It’s important to note that Powell River’s obsession with cars didn’t come from nowhere. It was encouraged at every level by government, industry, and even local community groups. If some cars were good, more cars could only be better.
Locally, one of the biggest champions of car culture was the Powell River Chamber of Commerce. For years, they worked tirelessly to promote Emil Gordon’s dream of a road to Vancouver.
In 1954, their efforts paid off when the vehicle ferry from Saltery Bay to Earl’s Cove opened, connecting Powell River to the lower coast and, by extension, Vancouver. The American for-profit company that operated the service, Black Ball Ferries, gave the BC government a $500,000 interest-free loan to pave the road from Madeira Park to Earls Cove.
Cars started flooding in. The new service was such a success that Black Ball added another ferry in 1965 (the Comox Queen) with daily service between Powell River and Comox. Still, the Chamber of Commerce kept pushing for even more cars. They shifted their focus to promoting the Coastal Circle Route, encouraging road-tripping tourists to drive to Powell River.
It wasn’t just the Chamber of Commerce that thought bringing in more cars would usher in a new era of wealth and prosperity. City council got swept up in the car-mania, too.
While the ferries were getting built, the city council introduced new car-centric laws and green-lit expansive suburban developments, baking sprawl into the fabric of our city. To this day, city bylaws require every new home to have at least two dedicated off-street parking spaces. Retail stores are required to have a parking space for every 250 square feet of floor space - effectively making strip malls and box stores the only type of commercial space anyone’s allowed to build.

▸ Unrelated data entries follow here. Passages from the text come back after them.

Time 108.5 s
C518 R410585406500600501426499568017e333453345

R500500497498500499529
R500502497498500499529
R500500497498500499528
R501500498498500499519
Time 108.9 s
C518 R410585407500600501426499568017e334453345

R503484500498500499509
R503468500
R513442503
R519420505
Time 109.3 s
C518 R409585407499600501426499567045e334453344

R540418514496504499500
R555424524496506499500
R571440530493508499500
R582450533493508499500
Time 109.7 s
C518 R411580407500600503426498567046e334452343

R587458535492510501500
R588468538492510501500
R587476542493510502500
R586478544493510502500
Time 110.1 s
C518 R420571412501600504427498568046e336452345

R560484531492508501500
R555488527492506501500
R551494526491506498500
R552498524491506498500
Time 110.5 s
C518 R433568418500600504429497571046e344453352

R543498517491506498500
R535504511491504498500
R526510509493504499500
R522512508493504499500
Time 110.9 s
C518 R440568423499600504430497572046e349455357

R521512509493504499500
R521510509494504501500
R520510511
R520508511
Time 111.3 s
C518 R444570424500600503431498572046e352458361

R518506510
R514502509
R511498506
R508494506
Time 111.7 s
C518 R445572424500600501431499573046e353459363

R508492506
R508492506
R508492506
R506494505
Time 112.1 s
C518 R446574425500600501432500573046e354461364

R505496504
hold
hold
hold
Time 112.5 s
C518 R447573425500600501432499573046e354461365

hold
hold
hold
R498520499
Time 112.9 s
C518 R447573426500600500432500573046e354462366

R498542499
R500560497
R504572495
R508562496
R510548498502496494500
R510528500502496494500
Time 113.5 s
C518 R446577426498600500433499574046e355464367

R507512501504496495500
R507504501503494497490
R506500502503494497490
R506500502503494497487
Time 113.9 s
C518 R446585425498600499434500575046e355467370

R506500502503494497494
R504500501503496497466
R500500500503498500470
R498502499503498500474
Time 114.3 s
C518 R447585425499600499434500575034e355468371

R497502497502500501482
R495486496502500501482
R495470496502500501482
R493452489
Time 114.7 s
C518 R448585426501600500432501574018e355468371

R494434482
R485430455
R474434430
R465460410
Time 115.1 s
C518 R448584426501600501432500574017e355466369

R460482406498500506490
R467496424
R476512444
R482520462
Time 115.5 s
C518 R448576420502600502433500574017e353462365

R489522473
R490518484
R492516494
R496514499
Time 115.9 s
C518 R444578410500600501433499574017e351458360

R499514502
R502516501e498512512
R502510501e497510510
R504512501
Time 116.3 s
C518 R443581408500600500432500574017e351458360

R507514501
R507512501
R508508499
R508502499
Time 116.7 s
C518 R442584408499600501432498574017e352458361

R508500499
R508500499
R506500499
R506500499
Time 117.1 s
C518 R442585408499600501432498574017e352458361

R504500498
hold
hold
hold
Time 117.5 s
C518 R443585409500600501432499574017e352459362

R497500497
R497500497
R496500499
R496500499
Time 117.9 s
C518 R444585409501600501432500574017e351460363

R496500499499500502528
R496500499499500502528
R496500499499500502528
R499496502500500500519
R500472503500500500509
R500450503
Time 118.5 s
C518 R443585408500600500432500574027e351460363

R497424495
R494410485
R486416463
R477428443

The city cut perfectly straight, forty-foot-wide streets through Westview’s new residential neighbourhoods and set the speed limits dangerously high. For decades, they underfunded pedestrian infrastructure, bike lanes, public transit, or any alternative to car travel.
In some ways, and for some people, one could say that Powell River changed for the better. Cars can rip across town in under ten minutes, there’s never any traffic, and, no matter where you go, there’s always free parking.
but, was the juice worth the squeeze?

Turns out, paving over the city and laying out the red carpet for big corporate box stores had some unintended consequences.
Slowly but surely, Westview’s new developments sucked the life out of Powell River’s historic downtowns. Locally owned stores that had been in business for generations closed, one after another - they couldn’t compete with the convenience of Joyce’s easy parking and one-stop shopping. The sturdy old homes of Townsite were neglected and fell into disrepair. People started calling Cranberry, Crackberry.
It’s not like no one saw it coming. As Gerry Grey describes it,
The village of Cranberry Lake was dragged, kicking and screaming into the 1955 amalgamation of the four communities (Westview, Townsite, Wildwood) to form the Municipality of Powell River. The reason for the reluctance was that Cranberry had $4,200 in the bank and the other three had none. Therefore, the question was “What’s in it for us?” For 10 years after the event, village seniors met every Saturday morning at Jack Hanna’s Quality Printing shop to bemoan the loss of Cranberry’s independence and how the folks in Westview were ripping them off. The same complaints were aired monthly at the Cranberry Ratepayers Association meetings. However, most were ignored at the council table.
The strange thing is, even with money pouring into Westview’s new developments, property values never quite caught up with the old neighbourhoods. Today, land values on Joyce are forty per cent lower than land values on Marine, Westview’s historic downtown.
The mismatch in property values has some serious implications. It means that businesses on Joyce aren’t paying their fair share in taxes.

For example, the Town Centre Mall (whose tenants include Walmart, Canadian Tire, and Starbucks) pays roughly $26,000 per acre in property tax. In comparison, a building on Marine that hosts three local businesses (32 Lakes Cafe, Wild Scoop, and Ecossentials) pays $153,000 per acre in property tax - a whopping six times more than the Town Centre Mall!5
There’s no valid reason for the discrepancy - it’s just a quirk of municipal taxation that corporations have learned to exploit. Strip malls and parking lots bring down property values, and their owners are taxed less because of it.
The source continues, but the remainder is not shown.